The battle for the spiritual inheritance between the Abbess of Fontevraud, the Feuillanten, King Louis XIII. , the Queen Mother and Père Joseph ended on October 2, 1619 through the union of Lencloître, Poitiers and the meanwhile foundation of Angers to a congregation, confirmed by a bull of the Pope on March 22, 1621. Apparently from Père Joseph the congregation (initially unofficially , not mentioned by the Pope) the name Kalvarienberg ( calvaire ), which was transferred from Poitiers to the Congregation (today: Benedictine Sisters of Our Lady of Calvary ).
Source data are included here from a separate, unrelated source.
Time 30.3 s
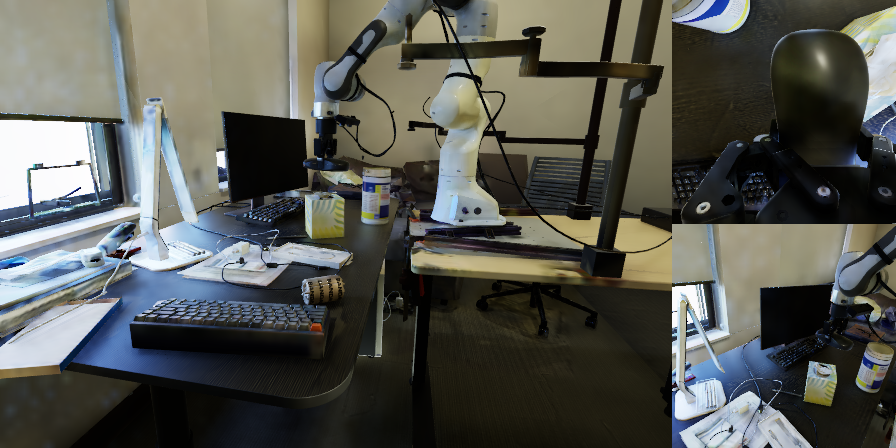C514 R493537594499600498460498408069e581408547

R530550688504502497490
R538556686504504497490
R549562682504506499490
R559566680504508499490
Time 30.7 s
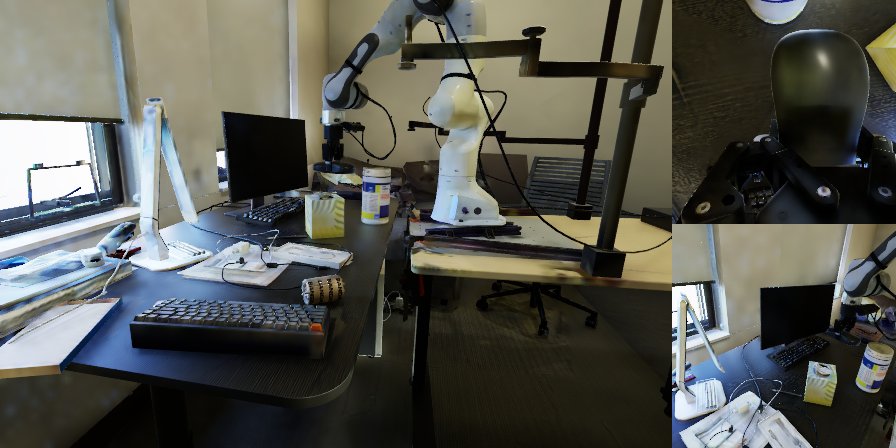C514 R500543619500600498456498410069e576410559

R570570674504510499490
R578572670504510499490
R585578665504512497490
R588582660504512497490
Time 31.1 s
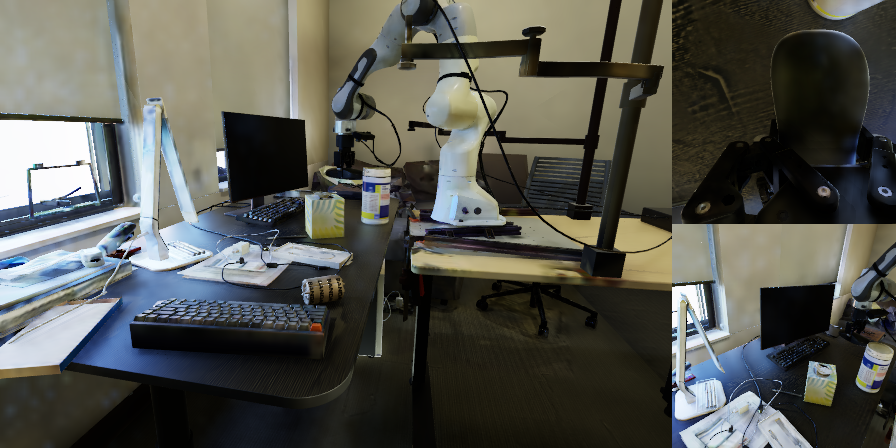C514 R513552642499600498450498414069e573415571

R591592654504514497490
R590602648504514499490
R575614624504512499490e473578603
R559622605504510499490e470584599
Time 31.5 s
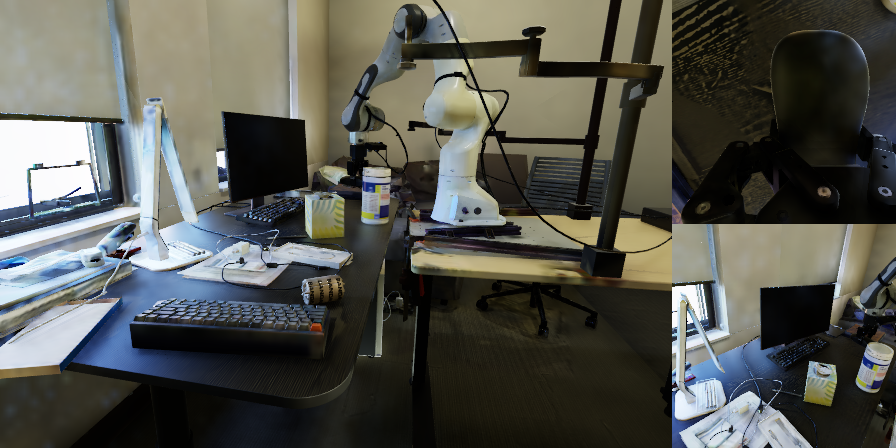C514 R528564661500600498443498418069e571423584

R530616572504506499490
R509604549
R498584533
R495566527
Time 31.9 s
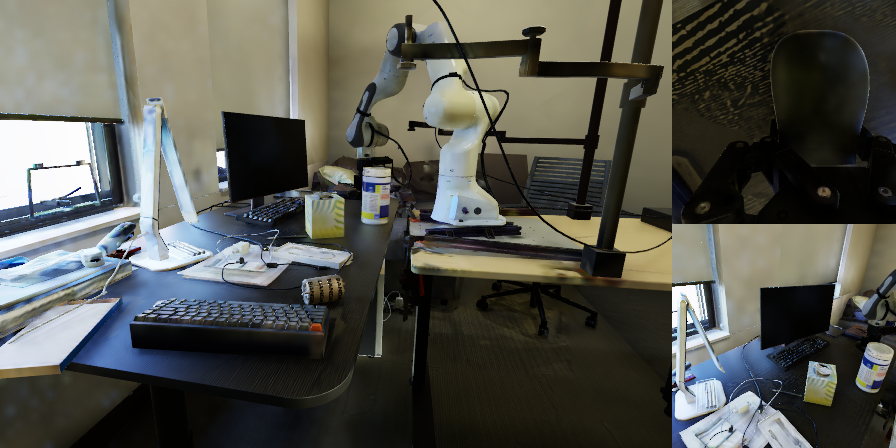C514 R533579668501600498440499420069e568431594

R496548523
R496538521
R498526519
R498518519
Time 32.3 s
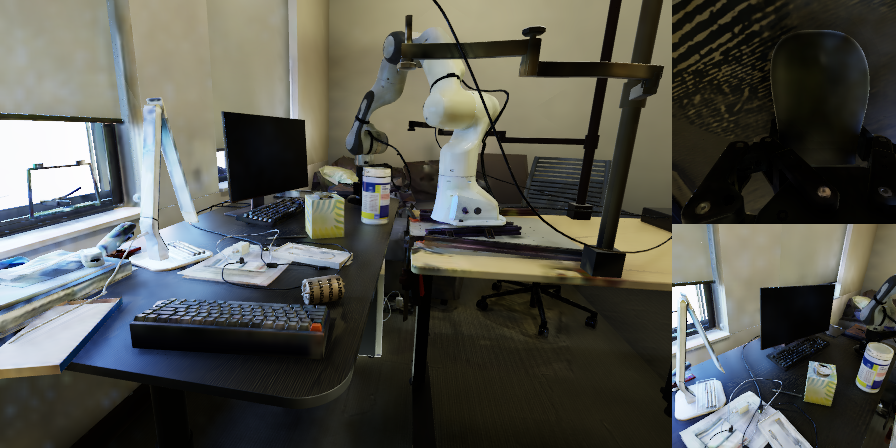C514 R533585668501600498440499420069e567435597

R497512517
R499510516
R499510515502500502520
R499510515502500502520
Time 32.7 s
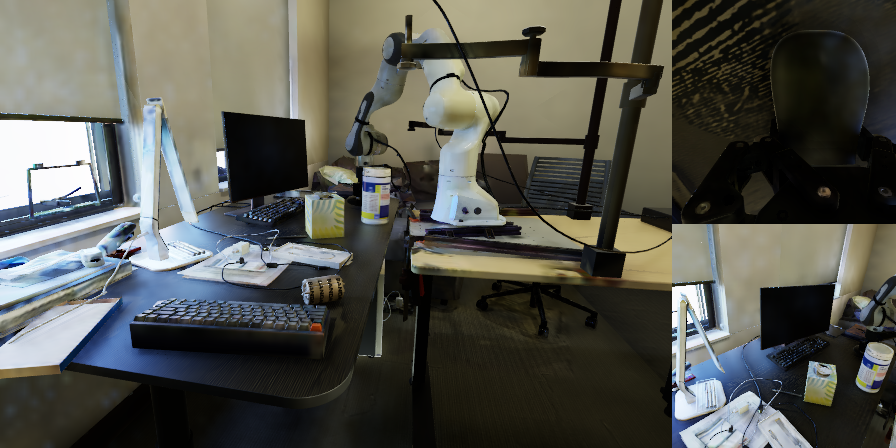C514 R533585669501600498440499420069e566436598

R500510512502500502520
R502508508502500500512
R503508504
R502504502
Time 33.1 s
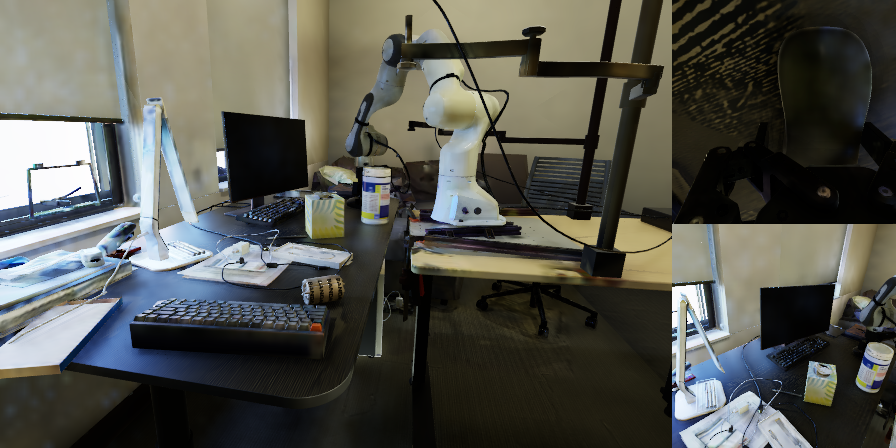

The name did not go back to Antoinette, who never had anything other than a Feuillantinnenkloster in mind, but was coined under the impression of the martyrdom of the six deceased nuns of Poitiers. If there was no incorporation into the Feuillanten order, which was highly regarded by the king, it was probably because the Feuillanten had little interest in the development of a female branch of the order. There have never been more than two female feuillant monasteries (Toulouse and Paris).

Development of the Congregation and Reception

The congregation grew considerably and is still represented in Bouzy-la-Forêt and Prailles today . The congregational name Filles du Calvaire is still common today due to the Paris metro station Filles du Calvaire (1991 also the romantic title of a Prix ​​Goncourt by Pierre Combescot ). The historian Micheline Cuénin has dedicated a biography to the founder. Wissam Ayach has dedicated a thesis to the early history of the congregation, which was defended at the Sorbonne in 2014 but has not yet been published: De la réforme de l'Ordre de Fontevraud à la fondation d'une nouvelle congrégation. Les Bénédictines de Notre-Dame du Calvaire (1605–1674) .

Classification in a time-bound movement

The terrible time of the Huguenot Wars (1562–1598), which lasted for decades, released an energy of Christian penance in some men (from Jean de la Barrière to Rancé ), but especially in women, into which Antoinette von Orléans was one of the first is classified. This was followed by the aforementioned Jeanne de Lestonnac, but also Louise de Ballon , Françoise de Nérestang , Jeanne de Pourlan and above all the great women of Port-Royal , all of them elite souls from the highest circles.

literature

  • Micheline Cuénin: Antoinette d'Orléans (1572-1618), marquise de Belle-Isle. En religion Soeur Antoinette de Sainte-Scholastique, fondatrice de la Congrégation des Bénédictines de Notre-Dame du Calvaire. Essai biographique. Without location 2003.